Python multiprocessing could be used in the following ways, which are mutually exclusive. You must not mix them together because spawning multiple processes where each process itself calls a step that also calls multiprocessing would result in errors related to “daemon” or “recursion” and possibly memory usage:

Multiprocessing within a pipeline step

This usage of multiprocessing is recommended when you want to speed up the processing of a particular dataset running computationally-intensive steps:

Unlike Multiprocessing on multiple observations, this usage is compatible with running the pipeline within Jupyter Notebook/Lab.

To enable multiprocessing, the optional parameter is maximum_cores for each of the step stated above. This parameter can be set to one of these options:

  • a numerical value given as a string, e.g., '8' (it is not recommended to set to '1' nor a number larger than the available number of cores)

  • 'quarter'

  • 'half'

  • 'all' (this is usually not recommended because it might tie up your CPU completely for the duration of the run)

  • 'none' (default)

The following example turns on a step’s multiprocessing option.
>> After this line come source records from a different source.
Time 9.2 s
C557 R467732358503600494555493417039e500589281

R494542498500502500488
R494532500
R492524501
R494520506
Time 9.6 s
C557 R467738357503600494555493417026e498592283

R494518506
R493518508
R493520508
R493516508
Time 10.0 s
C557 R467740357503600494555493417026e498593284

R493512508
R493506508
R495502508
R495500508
Note that only one of the steps (ramp_fit) has multiprocessing turned on.

Note

For more details on how to adjust .call(...) inputs in the example below, please see Setting Step Parameters on a Pipeline or Individual Step.
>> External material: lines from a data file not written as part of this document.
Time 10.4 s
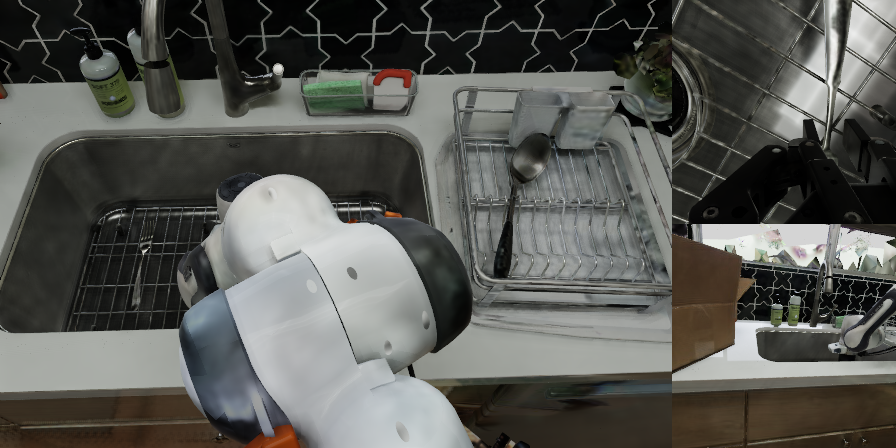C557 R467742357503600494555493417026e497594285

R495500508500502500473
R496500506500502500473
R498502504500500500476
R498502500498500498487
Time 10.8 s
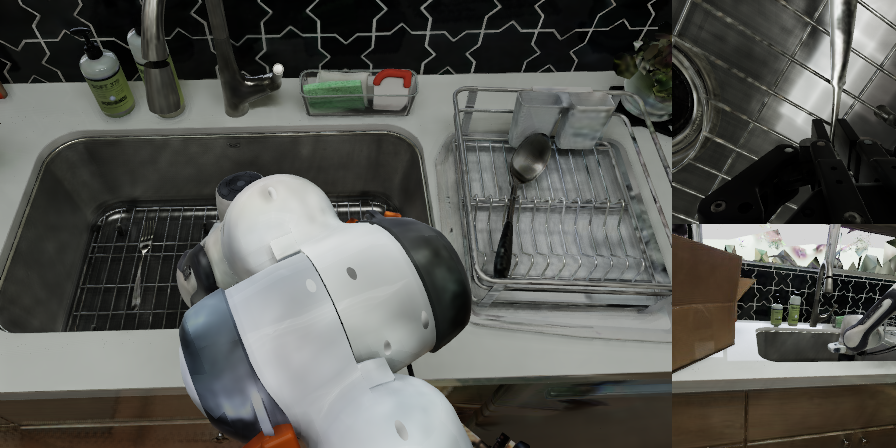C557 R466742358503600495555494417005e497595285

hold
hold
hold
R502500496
from jwst.pipeline import Detector1Pipeline

uncal_file = 'jw0000_0000_uncal.fits'
output_dir = 'my_project'
parameter_dict = {
    "ramp_fit": {
        "maximum_cores": 'half'
    }
}

Detector1Pipeline.call(
    uncal_file,
    save_results=True,
    steps=parameter_dict,
    output_dir=output_dir
)

Alternately, you can also run the equivalent call as above via strun:

strun calwebb_detector1 jw0000_0000_uncal.fits --steps.ramp_fit.save_results=true --steps.ramp_fit.maximum_cores=half --output_dir=my_project

Multiprocessing on multiple observations

This usage of multiprocessing is to simultaneously run the entire pipeline on multiple observations. You must not use Multiprocessing within a pipeline step if you choose this option. It is recommended that you refer to the Python multiprocessing documentation in order to follow its best practices. When in doubt, stick to the pattern in the given example below.
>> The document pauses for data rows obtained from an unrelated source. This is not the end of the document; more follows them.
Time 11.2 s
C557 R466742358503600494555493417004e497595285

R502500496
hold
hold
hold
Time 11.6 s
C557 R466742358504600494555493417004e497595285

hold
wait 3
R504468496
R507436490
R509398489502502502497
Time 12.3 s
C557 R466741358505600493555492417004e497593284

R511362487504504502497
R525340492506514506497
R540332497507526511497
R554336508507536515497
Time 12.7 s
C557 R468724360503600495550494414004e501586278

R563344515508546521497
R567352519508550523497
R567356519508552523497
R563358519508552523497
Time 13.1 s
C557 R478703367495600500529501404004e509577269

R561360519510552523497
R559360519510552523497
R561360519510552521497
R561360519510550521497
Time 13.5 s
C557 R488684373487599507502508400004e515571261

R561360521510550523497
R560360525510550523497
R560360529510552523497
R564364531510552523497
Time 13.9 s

The pipeline uses the spawn start method (see Contexts and start methods) internally and it is recommended that any multiprocessing scripts that run the pipeline use the same start. As detailed in The spawn and forkserver start methods, this will require that code be “protected” with a if __name__ == '__main__': check as follows:

if __name__ = '__main__':
    # code used in multiprocessing

Because the code has to be “protected” as explained above, unlike Multiprocessing within a pipeline step, you will not be able to run this from within a Jupyter Notebook/Lab.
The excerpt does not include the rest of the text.